La luz sigue refractándose, pero entra en juego la difracción. En lugar de salir en direcciones bien definidas, la luz se abre en un abanico amplio al interactuar con gotas tan chicas.

¿El resultado? Los colores dejan de separarse con claridad. Como se “desparraman” en muchas direcciones, terminan superponiéndose unos con otros en el mismo sector del cielo. Es decir: se dispersan, pero justamente por eso se mezclan.
Por eso el arco pierde intensidad y aparece ese blanco dominante, con colores apenas insinuados.
¿Por qué los arcoiris siempre son curvos?
Hay otra característica que comparten todos los arcoíris, tengan o no colores: su forma.
Aunque desde el suelo vemos un arco, en realidad se trata de un círculo completo. La mitad inferior queda oculta por el horizonte. Desde un avión, ese círculo puede verse entero.
La forma aparece porque la luz sale de las gotas en un ángulo muy preciso respecto a la dirección opuesta al Sol, que pasa por tu cabeza.

En el arcoíris clásico, ese ángulo ronda los 42°. Solo las gotas ubicadas en esa posición exacta envían luz hacia tus ojos. Si uno pudiera dibujarlo, vería un cono de luz con el observador en el vértice.
En los arcos de niebla ocurre lo mismo, pero con bordes más difusos, como si ese ángulo fuera una zona más amplia y menos precisa.
Y hay un detalle que suele sorprender: cada persona ve su propio arcoíris. Si te movés, el arco se mueve con vos. No se puede alcanzar porque no tiene una ubicación fija.
Un fenómeno esquivo
Los arcos de niebla no son comunes, pero tampoco imposibles. Para ver uno, se necesita una combinación bastante precisa: niebla presente, el Sol bajo y a la espalda del observador, y una visibilidad suficiente como para distinguir el contraste.

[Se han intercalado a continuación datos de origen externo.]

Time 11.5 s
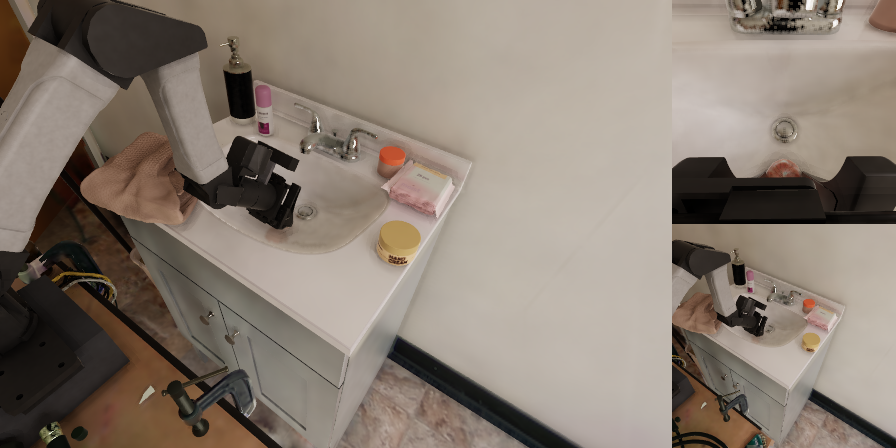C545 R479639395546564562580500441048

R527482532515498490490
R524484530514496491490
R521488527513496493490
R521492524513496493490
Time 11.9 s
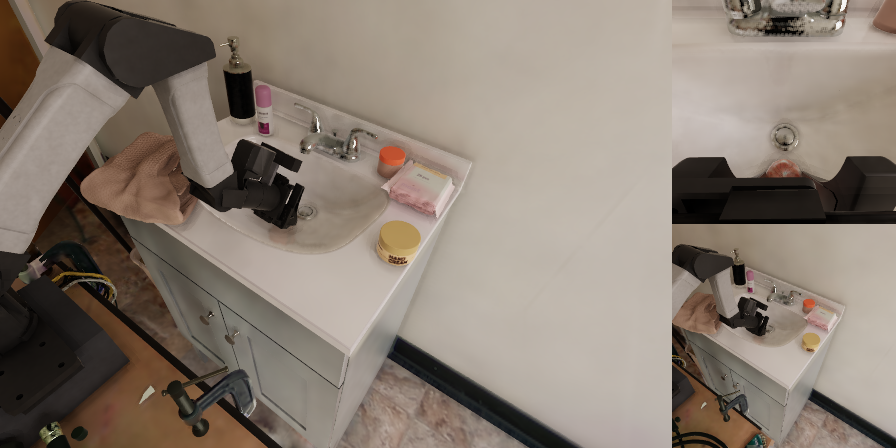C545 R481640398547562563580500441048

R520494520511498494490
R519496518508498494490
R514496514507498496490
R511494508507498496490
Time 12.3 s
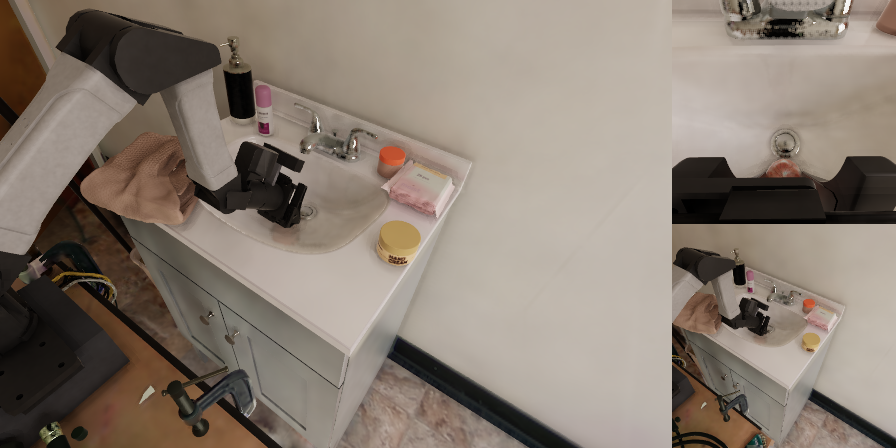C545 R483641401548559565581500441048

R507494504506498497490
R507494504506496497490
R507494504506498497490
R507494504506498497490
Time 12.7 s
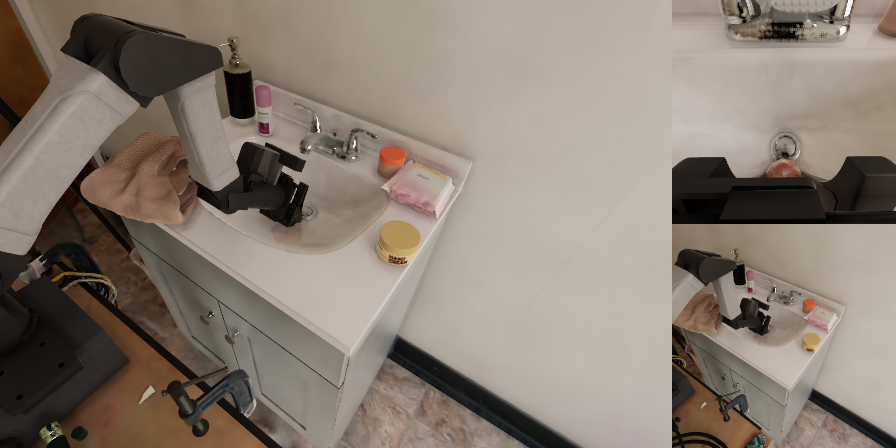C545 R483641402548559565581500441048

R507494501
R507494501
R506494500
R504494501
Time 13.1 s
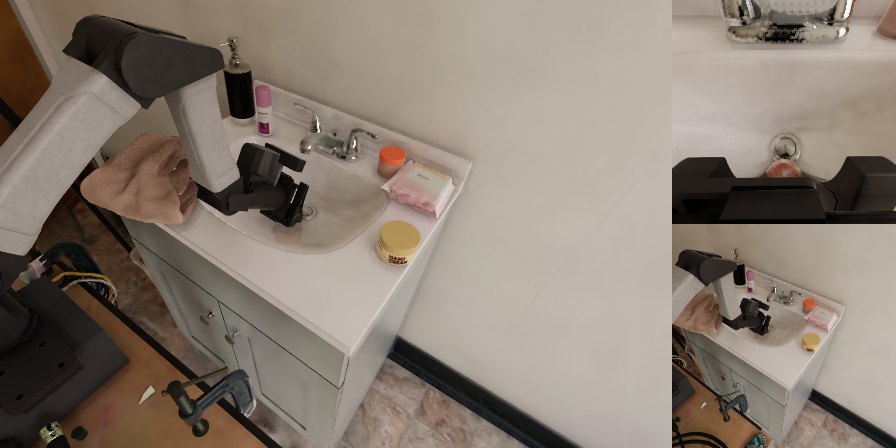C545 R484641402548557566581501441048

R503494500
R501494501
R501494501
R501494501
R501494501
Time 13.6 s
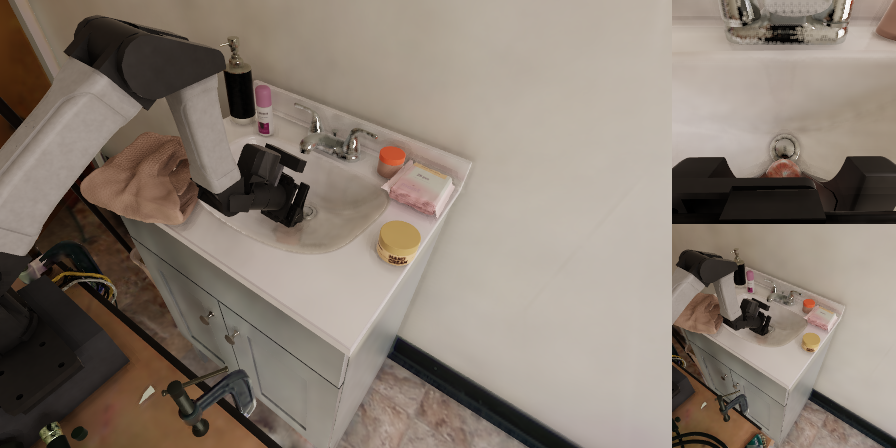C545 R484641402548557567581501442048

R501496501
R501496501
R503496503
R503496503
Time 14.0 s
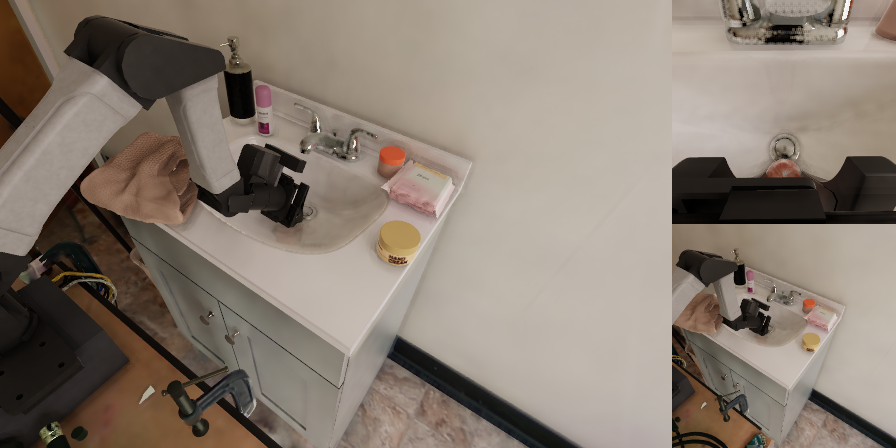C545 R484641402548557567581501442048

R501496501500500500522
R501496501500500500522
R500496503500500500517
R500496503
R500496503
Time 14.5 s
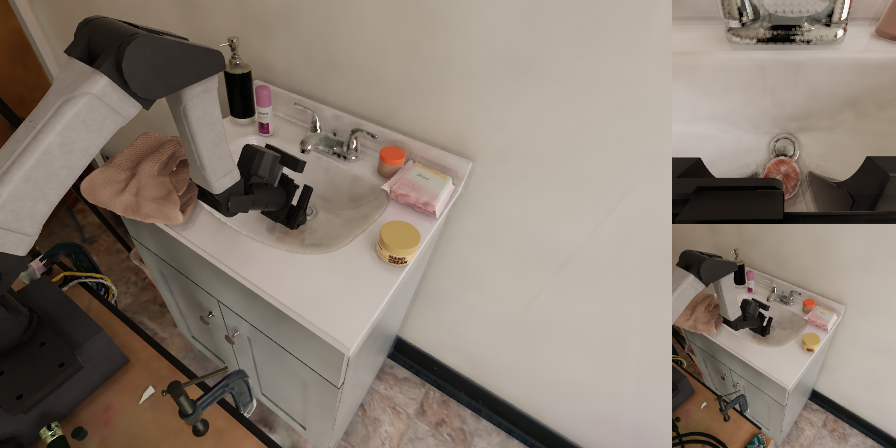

Son más frecuentes en zonas costeras, regiones montañosas o lugares donde la niebla aparece seguido. Incluso pueden formarse con luz de Luna, aunque en ese caso son extremadamente tenues.
Otros juegos de la luz
Cuando las condiciones cambian un poco, el cielo ofrece variantes del mismo fenómeno.
Arcoíris doble: a veces aparece un segundo arco más tenue por encima del principal. Se forma cuando la luz rebota dos veces dentro de la gota antes de salir. Ese recorrido extra invierte el orden de los colores.

Arcos supernumerarios: son bandas finas, pegadas al arco principal, con tonos suaves. En este caso, vuelve a aparecer la difracción, mostrando que la luz también se comporta como una onda.
Todos estos arcos parten de lo mismo: luz solar y agua suspendida en el aire. Pero pequeños cambios -como el tamaño de las gotas- modifican por completo el resultado.
El arcoíris de niebla no es una rareza aislada: es una demostración de lo sensible que es la interacción entre la luz y la atmósfera.